A proposito di banche c’è il caso di Sorgenia, società sull’orlo del fallimento, e dei suoi debiti con le banche vicine al Partito Democratico: i 600 milioni contratti col Monte dei Paschi di Siena e gli 8 milioni con Banca Etruria (legata alla famiglia Boschi). In tutto questo, aspettiamo ancora di leggere inchieste sui morti causati dalla centrale a carbone della sua Tirreno Power.

Ma gli intrecci di potere di De Benedetti non si fermano ai grandi industriali, banchieri e uomini d’affari. È la politica il vero campo d’azione “dell’imprenditore” De Benedetti, una storia che parte da lontano e che coinvolge i maggiori esponenti politici degli ultimi 40 anni: Prima e Seconda Repubblica, da Prodi alla finta guerra a Berlusconi, fino ad arrivare alle telefonate con Renzi sul decreto Banche Popolari, dalla cui operazione di investimento guadagna 600 mila euro, procurandosi un’indagine della Consob per insider trading. Una storia fatta di intrecci e affari con la politica, che gli hanno permesso di superare le sue vicende giudiziarie tra prescrizioni e depenalizzazioni, e diventare un vero e proprio protagonista dietro le quinte della politica italiana.

La sua fedina penale è tutt’altro che immacolata: già nel 1993 è stato arrestato per Tangentopoli, successivamente condannato per falso in bilancio (ma salvato dalla depenalizzazione operata da Berlusconi) e per insider trading ai tempi di Olivetti. Per entrambe ha patteggiato oltre 100 milioni. L’insider trading è una specialità della casa, visto che alcuni membri della sua famiglia furono multati per 3,5 milioni su azioni Cdb Webtech nel 2010.

Pur essendo stato protagonista di alcune delle pagine più controverse della storia del nostro Paese, i media (da lui controllati) lo hanno sempre dipinto come un illuminato imprenditore di sinistra. Una sinistra che in tutti questi anni ha spesso cambiato nome, ma mai padrone. Era lui infatti il vero premier ombra del PD renziano, al punto da ascriversi la paternità del Jobs Act, suggerire norme e addirittura ministri. Un’abitudine di vecchia data, come quando nel 1991 propose a Cirino Pomicino di diventare “suo” ministro: “È il marzo 1991 – racconta Pomicino – Carlo De Benedetti viene a trovarmi al ministero del Bilancio. Mi espone un progetto che sta elaborando con diversi amici, industriali e giornalisti, per affidarlo poi ad alcuni uomini politici. A bruciapelo mi chiede: ‘vuoi essere mio ministro?'”.
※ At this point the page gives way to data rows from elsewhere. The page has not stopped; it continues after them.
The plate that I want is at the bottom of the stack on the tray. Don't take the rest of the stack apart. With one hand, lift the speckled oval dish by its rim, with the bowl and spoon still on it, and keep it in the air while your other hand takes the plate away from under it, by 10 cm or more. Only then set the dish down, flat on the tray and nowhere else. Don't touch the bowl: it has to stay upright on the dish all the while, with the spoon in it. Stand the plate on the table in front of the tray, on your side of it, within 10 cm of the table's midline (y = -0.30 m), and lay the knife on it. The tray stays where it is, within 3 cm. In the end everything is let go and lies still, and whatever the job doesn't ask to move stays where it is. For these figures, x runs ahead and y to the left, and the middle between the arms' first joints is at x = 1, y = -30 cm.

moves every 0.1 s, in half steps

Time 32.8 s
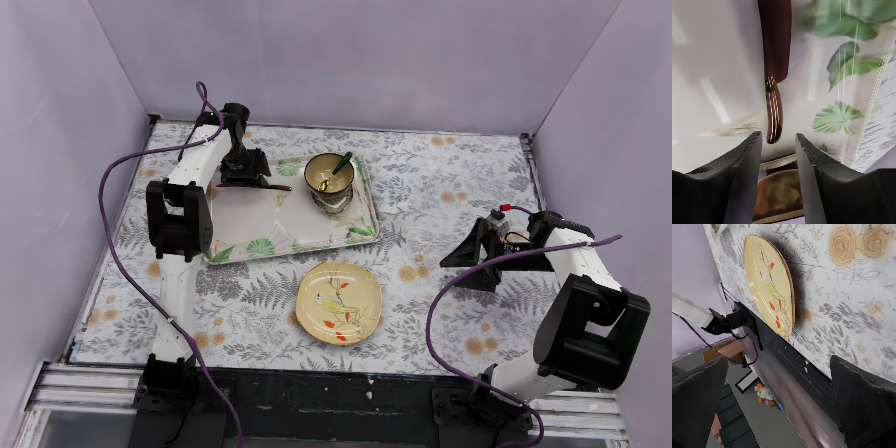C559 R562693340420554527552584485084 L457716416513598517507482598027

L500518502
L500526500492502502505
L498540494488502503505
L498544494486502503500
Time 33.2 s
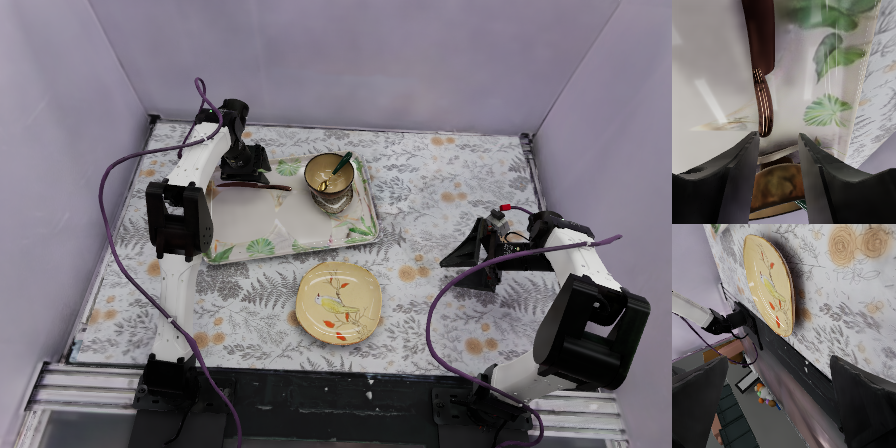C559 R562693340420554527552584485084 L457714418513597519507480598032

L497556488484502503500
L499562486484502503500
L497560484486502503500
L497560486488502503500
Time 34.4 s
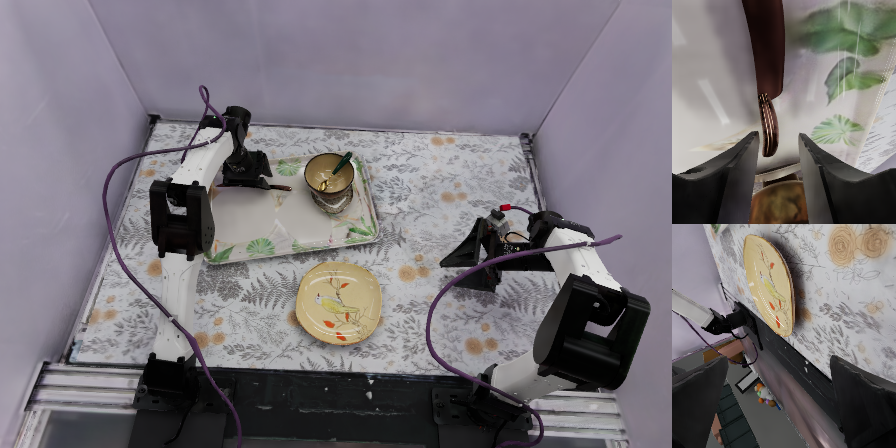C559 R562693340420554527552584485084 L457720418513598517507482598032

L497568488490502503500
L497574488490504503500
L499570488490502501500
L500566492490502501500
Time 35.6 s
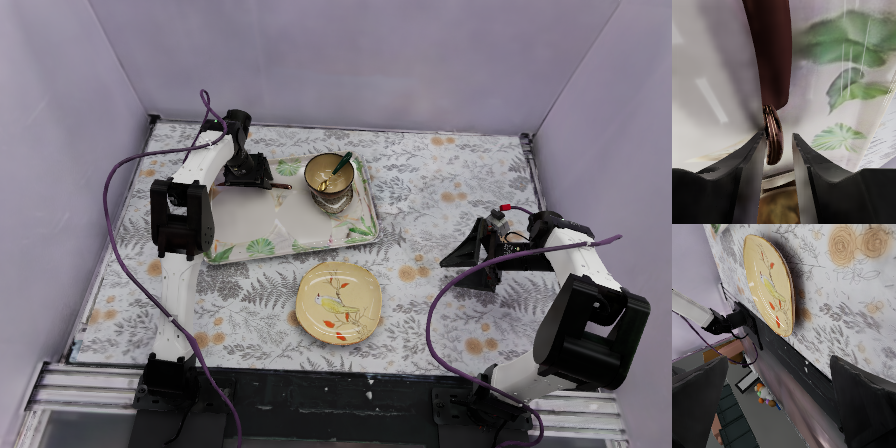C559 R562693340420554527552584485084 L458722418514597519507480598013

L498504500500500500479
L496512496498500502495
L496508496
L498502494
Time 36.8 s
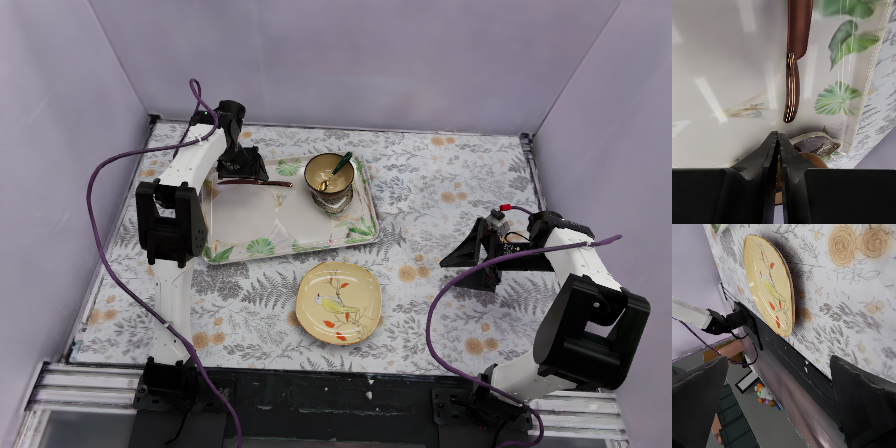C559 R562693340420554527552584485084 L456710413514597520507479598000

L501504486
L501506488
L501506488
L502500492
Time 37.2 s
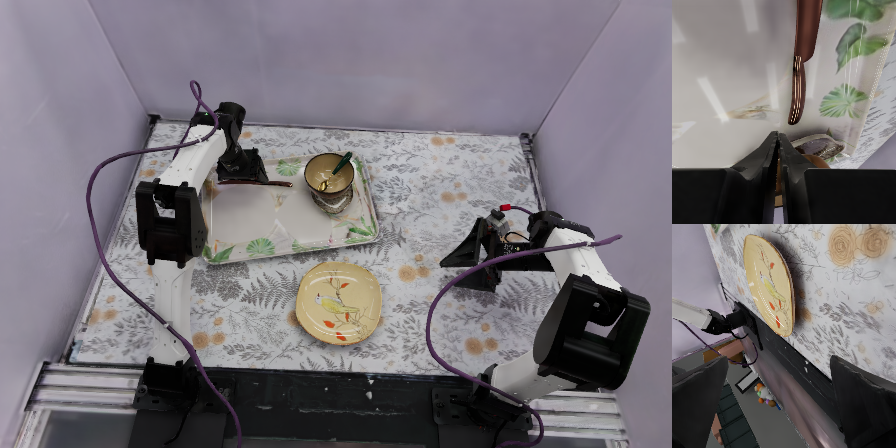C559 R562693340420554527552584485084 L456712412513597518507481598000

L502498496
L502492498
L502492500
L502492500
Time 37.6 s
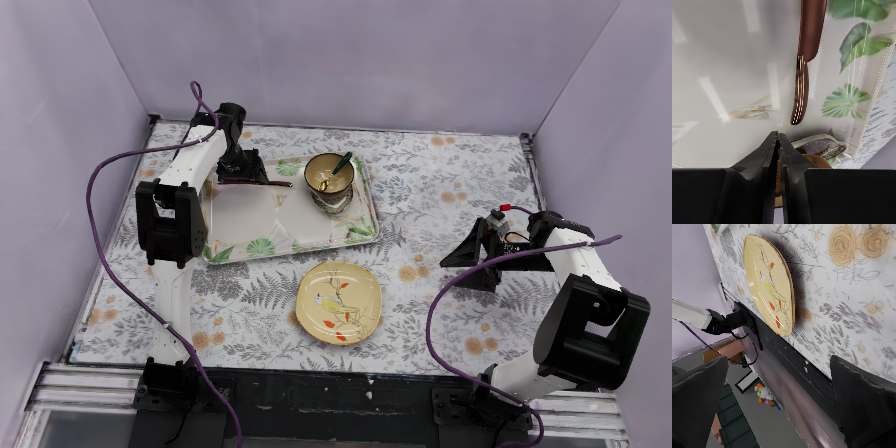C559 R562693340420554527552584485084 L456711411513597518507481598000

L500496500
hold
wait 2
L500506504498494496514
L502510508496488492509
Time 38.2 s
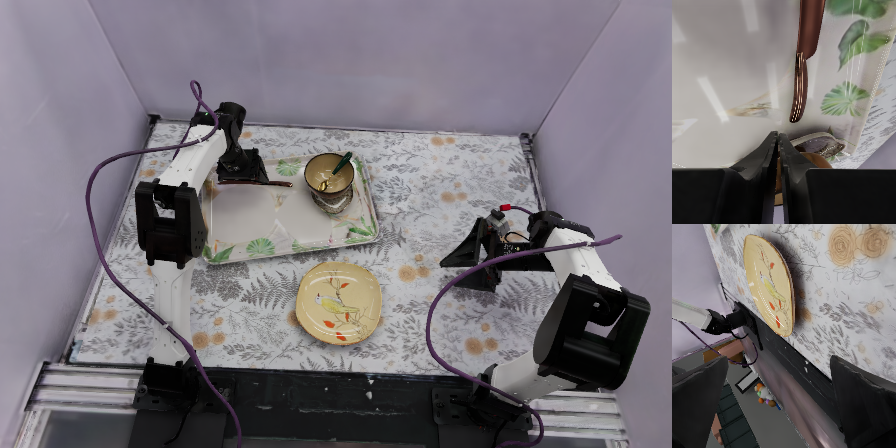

Non c’è da stupirsi che questo sistema di potere, che da 40 anni tiene sotto scacco il Paese, attacchi il MoVimento 5 Stelle controllando i mezzi d’informazione e manipolando la realtà. I giornalisti, in molti casi sfruttati con paghe da fame, sono le prime vittime di questo sistema malato. Noi difendiamo la libertà di stampa e per tutelarla ci battiamo contro questi grandi editori impuri, legati a doppio filo alla peggior politica e al grande potere economico-finanziario.